Kinetic Molecular Theory of Gases

Importance of Kinetic Molecular Theory of Gases

  • Understanding gas behavior such as:

    • Pressure

    • Volume

    • Temperature

    • Relationships among these properties

  • Example: Inflating a balloon - adding gas molecules increases pressure, causing expansion.

Historical Background

  • Proposed by Swiss mathematician Daniel Bernoulli.

  • Extended by scientists Maxwell and Boltzmann.

Important Postulates of the Kinetic Molecular Theory of Gases

1. Composition of Gases

  • Gases consist of tiny particles called molecules.

  • Types of molecular structures:

    • Monoatomic (e.g., Neon)

    • Diatomic (e.g., Oxygen, Nitrogen)

    • Polyatomic (e.g., Methane (CH₄), Butane (C₄H₁₀))

2. Identical Molecules

  • Molecules of the same gas are identical in every aspect:

    • Same mass

    • Same shape

    • Same size

  • Example: Hydrogen gas molecules are uniform in size, shape, and mass.

3. Volume of Gas vs. Volume of Container

  • Volume occupied by gas molecules is negligible compared to the volume of the container.

  • Example: Hydrogen gas occupies a minuscule volume, with significant empty space between molecules.

4. Intermolecular Forces

  • Negligible intermolecular forces among gas molecules in ideal conditions.

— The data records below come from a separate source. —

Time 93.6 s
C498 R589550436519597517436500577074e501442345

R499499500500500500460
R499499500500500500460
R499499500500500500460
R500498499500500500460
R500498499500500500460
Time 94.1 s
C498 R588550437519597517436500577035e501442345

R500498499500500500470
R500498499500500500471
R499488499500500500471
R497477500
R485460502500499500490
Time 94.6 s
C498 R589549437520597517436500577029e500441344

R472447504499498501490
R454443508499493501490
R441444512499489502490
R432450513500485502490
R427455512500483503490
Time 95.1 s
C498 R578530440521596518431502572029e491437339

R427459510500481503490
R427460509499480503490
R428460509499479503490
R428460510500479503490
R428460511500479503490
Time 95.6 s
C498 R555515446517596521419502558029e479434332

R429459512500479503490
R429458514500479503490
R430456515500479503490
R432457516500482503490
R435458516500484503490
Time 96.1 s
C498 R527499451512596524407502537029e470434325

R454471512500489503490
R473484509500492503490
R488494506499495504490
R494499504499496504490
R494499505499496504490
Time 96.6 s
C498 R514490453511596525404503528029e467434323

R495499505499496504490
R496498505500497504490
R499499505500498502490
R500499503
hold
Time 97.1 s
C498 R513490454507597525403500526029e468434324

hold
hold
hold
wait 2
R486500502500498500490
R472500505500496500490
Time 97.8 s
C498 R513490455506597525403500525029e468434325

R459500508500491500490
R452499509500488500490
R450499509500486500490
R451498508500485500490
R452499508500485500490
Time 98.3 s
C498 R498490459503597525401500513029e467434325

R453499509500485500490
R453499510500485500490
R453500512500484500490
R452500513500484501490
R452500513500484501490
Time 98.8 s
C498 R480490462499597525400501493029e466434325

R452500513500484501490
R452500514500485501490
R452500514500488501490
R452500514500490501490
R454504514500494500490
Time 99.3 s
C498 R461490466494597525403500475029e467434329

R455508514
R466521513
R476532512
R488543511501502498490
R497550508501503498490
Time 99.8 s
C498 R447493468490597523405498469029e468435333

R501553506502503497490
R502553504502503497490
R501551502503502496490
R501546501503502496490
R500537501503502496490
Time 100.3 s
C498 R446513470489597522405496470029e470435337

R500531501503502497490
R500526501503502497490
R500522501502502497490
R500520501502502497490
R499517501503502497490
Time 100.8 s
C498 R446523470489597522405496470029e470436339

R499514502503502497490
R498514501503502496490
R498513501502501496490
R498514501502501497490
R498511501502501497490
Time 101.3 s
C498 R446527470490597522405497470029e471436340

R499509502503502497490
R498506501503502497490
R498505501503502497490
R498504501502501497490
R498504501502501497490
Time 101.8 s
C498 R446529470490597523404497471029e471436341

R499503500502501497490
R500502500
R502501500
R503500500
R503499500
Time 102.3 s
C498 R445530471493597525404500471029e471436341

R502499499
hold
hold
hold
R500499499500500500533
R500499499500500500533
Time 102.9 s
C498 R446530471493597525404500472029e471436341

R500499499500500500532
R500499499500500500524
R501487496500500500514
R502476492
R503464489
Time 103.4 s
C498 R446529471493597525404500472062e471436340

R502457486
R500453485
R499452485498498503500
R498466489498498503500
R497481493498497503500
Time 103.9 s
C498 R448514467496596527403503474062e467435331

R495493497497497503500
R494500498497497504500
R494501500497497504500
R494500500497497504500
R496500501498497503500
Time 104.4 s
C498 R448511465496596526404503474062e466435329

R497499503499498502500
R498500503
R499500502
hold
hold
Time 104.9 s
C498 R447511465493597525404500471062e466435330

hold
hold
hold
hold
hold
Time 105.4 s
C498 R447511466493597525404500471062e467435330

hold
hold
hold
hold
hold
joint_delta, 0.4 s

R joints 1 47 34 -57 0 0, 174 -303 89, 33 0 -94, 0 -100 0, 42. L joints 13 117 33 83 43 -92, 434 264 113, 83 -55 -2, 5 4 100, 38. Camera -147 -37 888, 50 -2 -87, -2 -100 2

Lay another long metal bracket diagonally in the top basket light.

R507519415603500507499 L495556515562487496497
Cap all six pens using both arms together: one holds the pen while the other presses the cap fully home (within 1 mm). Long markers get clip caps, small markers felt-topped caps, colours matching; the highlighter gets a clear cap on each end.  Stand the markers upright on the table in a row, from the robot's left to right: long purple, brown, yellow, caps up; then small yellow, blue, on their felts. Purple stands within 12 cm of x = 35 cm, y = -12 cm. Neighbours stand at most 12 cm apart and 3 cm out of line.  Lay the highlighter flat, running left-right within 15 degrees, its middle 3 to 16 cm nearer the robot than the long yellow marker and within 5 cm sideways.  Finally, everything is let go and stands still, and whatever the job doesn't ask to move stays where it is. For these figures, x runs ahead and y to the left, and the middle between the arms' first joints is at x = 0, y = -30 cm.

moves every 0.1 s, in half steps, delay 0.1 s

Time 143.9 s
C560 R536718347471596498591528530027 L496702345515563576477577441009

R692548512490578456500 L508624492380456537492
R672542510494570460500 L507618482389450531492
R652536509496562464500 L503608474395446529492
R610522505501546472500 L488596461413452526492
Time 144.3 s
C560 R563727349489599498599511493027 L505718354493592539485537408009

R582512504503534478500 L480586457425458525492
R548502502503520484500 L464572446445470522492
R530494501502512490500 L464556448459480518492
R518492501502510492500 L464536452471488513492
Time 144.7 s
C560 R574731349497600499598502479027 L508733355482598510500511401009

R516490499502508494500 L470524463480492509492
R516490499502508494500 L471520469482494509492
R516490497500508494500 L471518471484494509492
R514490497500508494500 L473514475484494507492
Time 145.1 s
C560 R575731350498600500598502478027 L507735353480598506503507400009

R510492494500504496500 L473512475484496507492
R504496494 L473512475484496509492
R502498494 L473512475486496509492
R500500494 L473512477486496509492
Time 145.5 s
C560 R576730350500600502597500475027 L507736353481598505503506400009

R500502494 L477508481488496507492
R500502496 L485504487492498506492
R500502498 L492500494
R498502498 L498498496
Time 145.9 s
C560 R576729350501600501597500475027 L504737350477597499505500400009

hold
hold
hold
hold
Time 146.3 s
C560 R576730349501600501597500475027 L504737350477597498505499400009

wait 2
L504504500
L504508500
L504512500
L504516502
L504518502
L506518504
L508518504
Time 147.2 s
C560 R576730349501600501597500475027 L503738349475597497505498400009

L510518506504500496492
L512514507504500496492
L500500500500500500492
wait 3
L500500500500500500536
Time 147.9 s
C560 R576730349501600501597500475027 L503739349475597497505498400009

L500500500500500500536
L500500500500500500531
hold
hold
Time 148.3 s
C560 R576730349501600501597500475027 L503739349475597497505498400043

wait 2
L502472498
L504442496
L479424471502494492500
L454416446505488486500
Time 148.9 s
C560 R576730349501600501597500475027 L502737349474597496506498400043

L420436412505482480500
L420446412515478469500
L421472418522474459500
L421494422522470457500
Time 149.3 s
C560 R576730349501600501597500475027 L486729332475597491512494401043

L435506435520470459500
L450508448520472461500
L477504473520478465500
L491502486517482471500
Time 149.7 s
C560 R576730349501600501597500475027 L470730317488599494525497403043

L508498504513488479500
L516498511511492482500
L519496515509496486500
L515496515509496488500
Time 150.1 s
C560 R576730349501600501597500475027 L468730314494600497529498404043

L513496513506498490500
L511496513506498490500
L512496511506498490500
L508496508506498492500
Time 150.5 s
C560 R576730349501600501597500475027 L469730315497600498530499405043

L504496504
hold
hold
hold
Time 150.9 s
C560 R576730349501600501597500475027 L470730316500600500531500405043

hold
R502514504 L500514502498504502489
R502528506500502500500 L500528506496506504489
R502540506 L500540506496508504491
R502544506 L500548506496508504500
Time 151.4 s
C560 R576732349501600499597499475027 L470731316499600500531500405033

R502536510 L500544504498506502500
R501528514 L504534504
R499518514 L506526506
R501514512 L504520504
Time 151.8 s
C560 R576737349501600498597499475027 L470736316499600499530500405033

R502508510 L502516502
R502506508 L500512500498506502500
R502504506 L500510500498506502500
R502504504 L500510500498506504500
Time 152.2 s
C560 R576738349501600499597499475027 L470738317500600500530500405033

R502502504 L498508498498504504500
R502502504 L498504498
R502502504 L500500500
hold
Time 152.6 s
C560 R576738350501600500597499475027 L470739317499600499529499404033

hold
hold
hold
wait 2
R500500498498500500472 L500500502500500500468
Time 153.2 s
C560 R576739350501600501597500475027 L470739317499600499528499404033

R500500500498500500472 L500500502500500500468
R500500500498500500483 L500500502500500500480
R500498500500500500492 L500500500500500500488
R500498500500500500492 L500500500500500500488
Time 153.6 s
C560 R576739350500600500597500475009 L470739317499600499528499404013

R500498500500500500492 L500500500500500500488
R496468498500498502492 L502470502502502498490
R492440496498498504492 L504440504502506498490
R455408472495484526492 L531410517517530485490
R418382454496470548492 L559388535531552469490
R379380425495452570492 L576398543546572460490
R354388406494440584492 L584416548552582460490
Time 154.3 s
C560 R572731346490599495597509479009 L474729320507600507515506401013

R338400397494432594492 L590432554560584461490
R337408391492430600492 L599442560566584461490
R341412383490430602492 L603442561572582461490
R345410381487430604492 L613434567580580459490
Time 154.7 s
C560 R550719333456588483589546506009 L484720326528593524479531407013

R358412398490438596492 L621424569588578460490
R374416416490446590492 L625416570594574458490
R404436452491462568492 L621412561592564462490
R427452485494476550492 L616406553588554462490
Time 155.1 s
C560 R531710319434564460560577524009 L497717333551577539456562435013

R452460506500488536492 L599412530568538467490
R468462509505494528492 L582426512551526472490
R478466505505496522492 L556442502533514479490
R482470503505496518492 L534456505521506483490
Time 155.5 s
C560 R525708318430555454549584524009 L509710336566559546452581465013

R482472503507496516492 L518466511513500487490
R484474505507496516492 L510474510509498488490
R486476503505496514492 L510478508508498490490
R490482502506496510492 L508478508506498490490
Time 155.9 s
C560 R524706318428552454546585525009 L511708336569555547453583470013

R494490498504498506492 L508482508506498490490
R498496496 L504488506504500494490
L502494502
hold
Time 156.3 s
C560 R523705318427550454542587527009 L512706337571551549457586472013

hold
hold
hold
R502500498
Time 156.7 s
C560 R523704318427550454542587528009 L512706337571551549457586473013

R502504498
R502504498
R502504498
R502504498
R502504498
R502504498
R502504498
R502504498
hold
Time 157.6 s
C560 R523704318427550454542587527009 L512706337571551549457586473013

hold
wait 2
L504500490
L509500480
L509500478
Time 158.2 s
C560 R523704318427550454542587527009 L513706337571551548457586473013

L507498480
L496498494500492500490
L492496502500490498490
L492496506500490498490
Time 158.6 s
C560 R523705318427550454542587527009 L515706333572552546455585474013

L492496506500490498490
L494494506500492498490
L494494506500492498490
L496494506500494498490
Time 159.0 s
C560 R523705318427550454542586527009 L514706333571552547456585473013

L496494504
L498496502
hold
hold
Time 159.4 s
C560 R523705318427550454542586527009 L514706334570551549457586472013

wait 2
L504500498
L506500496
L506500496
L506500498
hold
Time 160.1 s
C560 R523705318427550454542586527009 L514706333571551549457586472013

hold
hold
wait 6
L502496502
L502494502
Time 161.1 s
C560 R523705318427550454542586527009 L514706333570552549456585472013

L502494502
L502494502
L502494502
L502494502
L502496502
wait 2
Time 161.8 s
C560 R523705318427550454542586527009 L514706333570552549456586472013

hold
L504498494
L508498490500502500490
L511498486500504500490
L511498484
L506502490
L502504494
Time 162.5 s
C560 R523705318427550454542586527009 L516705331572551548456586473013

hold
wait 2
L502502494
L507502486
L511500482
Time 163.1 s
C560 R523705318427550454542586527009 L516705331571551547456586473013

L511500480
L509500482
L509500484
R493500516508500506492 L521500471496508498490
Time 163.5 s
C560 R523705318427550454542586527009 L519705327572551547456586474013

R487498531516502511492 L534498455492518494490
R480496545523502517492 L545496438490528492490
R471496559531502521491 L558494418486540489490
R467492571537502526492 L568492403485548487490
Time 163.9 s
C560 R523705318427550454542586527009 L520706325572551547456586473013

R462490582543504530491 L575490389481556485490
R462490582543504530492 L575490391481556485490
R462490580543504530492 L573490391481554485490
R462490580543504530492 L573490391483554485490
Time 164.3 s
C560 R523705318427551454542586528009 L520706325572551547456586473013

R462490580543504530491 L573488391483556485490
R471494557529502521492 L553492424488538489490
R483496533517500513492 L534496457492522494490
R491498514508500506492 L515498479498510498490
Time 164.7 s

  • Example: In a gas container, molecules are assumed far apart without attractive or repulsive forces; this does not hold for real gases.

5. Random Motion of Molecules

  • Gas molecules move randomly in straight lines until they collide with each other or the container walls.

  • Example: A molecule bounces off the container wall, changing direction upon collision.

6. Type of Collisions

  • Gas molecules undergo elastic collisions—no kinetic energy is lost or gained during collisions.

  • Example: A molecule colliding with a wall retains its kinetic energy post-collision.

7. Kinetic Energy and Temperature

  • Average kinetic energy of gas molecules is dependent solely on absolute temperature, independent of gas type.

  • Example: 1 mole of hydrogen and 1 mole of oxygen at 300 Kelvin have the same average kinetic energy.

8. Gas Pressure

  • Gas molecules exert pressure when colliding with the walls of their container.

  • Example: Molecules colliding with wall generate force per unit area, defining pressure.

9. Effect of Gravity

  • The effect of gravity on gas molecules is often neglected due to their small size and mass.

  • Example: Gas molecules within a closed container do not experience significant gravitational force.

Kinetic Gas Equation

  • Based on postulates:

    • Equation: PV = (1/3) m n u²

      • P: Pressure of gas

      • V: Volume of gas

      • m: Mass of gas

      • n: Number of molecules

      • u: Root mean square velocity of molecules

Real vs. Ideal Gases

  • Kinetic Molecular Theory fully applies to ideal gases.

  • Real gases have intermolecular forces, deviating from the theory's assumptions.